Predicting Performance in Dairy Cows of the Future

    Written by: Peter Williamson, Ph.D. | Issue # 39 | 2015

    • Modern genomic tools can be used to predict how much milk dairy cows will produce.
    • Scientists are working hard on maximizing the accuracy of these predictions while minimizing the cost.
    • This study used markers that identify large sections of DNA to simplify analysis.
    • The approach improved prediction accuracy.
    • Soon these methods will be applied to predict milk production in the herds of the future.

    Selective breeding of dairy cows is a major part of modern dairy farming. Farmers can select the bulls they want to use to produce animals for their herd. One bull may sire thousands of daughter cows via highly developed systems for artificial insemination. The availability of lots of stored semen from bulls that have been shown to produce cows with excellent production and health traits has been a backbone of improving efficiency and production in dairy farms for several decades. There has been a continuous effort to build on the methods and procedures that contribute to selective breeding, most recently with the advent of genomic tools.

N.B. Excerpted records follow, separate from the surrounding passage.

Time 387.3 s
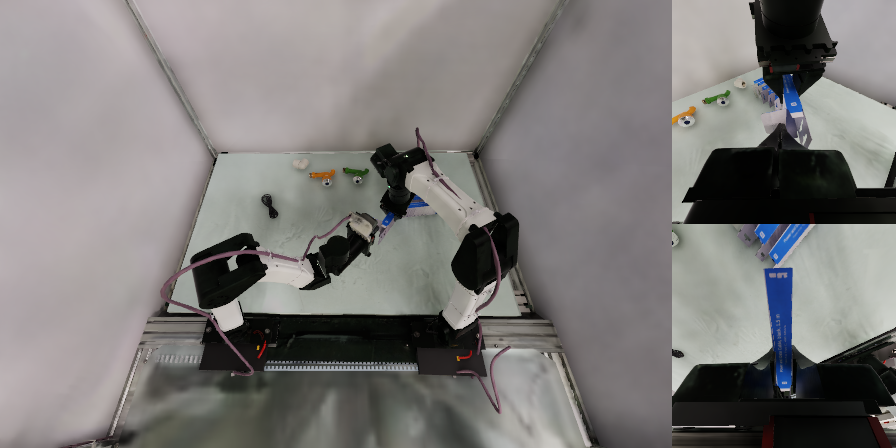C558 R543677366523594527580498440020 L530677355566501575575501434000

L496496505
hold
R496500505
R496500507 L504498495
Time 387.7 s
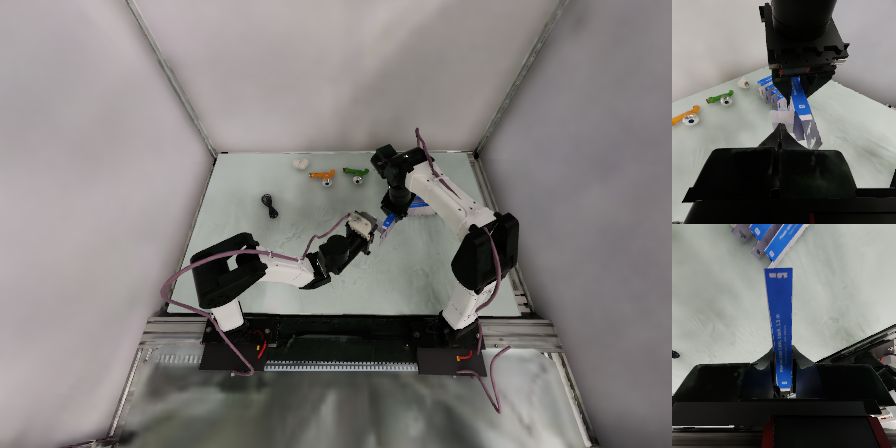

    Genomic tools are based on detailed information arising from the Bovine Genome Sequencing Project. Since its first release, the bovine genome assembly has fuelled an enormous increase in activity to find the regions in the bovine genome where there are differences between individuals (referred to as genetic polymorphisms) that contribute to the capacity of cows to produce milk. Genome technologies have advanced to a stage where many individuals have had their entire genome sequenced, but when comparing cattle, the polymorphisms are a tiny percentage of the whole. Scientists are able to focus just on these parts to do calculations that predict how individual cows, and future generations of cows will perform in milk production.

    The most common forms of genetic variation are called SNPs—single nucleotide polymorphisms. As the name suggests, these are single “letter” changes in the DNA sequence. Some are found within genes, but the majority are spread throughout the DNA sequence between the gene coding regions. In the case where a gene contains a SNP that alters a trait, it then is referred to as a causal SNP. However, because the genome is organized in blocks or haplotypes, knowing the position of SNPs that are close to the causal SNP allows scientists to do calculations based on the assumption that these SNPs track the cause. This assumption is how the science has progressed to-date, and the major effort has gone into increasing the number of SNPs analyzed, from 50,000 SNPs, to more recent tools that can identify over 770,000 SNPs.

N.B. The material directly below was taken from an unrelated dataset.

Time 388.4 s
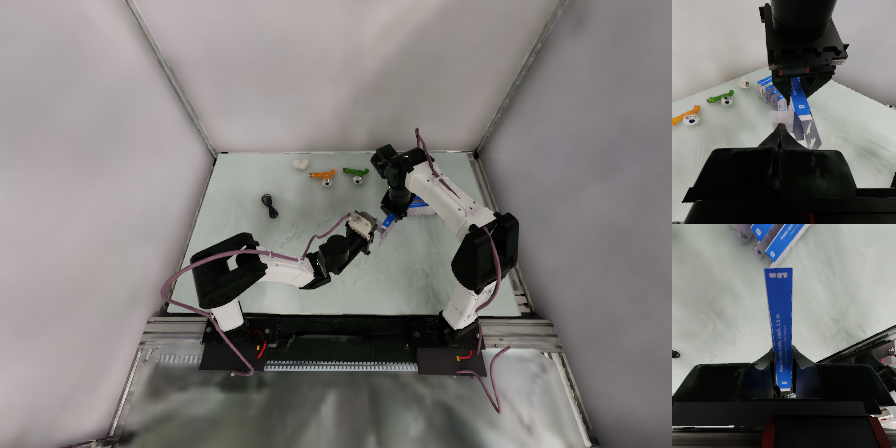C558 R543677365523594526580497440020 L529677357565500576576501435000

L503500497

    Armed with this additional level of detail, geneticists have been evaluating how it can be used most effectively in genomic prediction. Surprisingly, the additional data does not translate into an equivalent increase in prediction accuracy. Mogens Lund and his colleagues from Aarhus University have been studying this issue in Nordic cattle and, for comparison, in French Holsteins with Didier Boichard from Institut National de la Recherche Agronomique (INRA). Their recent publications explored the improvement to prediction by using either haplotype-based methods [1], or including information from sequence data analysis [2].

    The first study was based on the knowledge that, because they represent a block of DNA sequence, a haplotype contains more information than an individual SNP, and therefore are more likely to result in improved accuracy. The study began by defining haplotypes based on all the information drawn from 770,000 SNPs in each individual from a large number of cattle. When they used the haplotype approach for their genomic prediction calculations, they found a small but significant (3.1%) gain in accuracy for prediction of milk protein yield. In addition to the increase in accuracy, the method also allows a simplification of the number of SNPs required to capture the information, and would therefore translate into a reduced cost if the method was adopted.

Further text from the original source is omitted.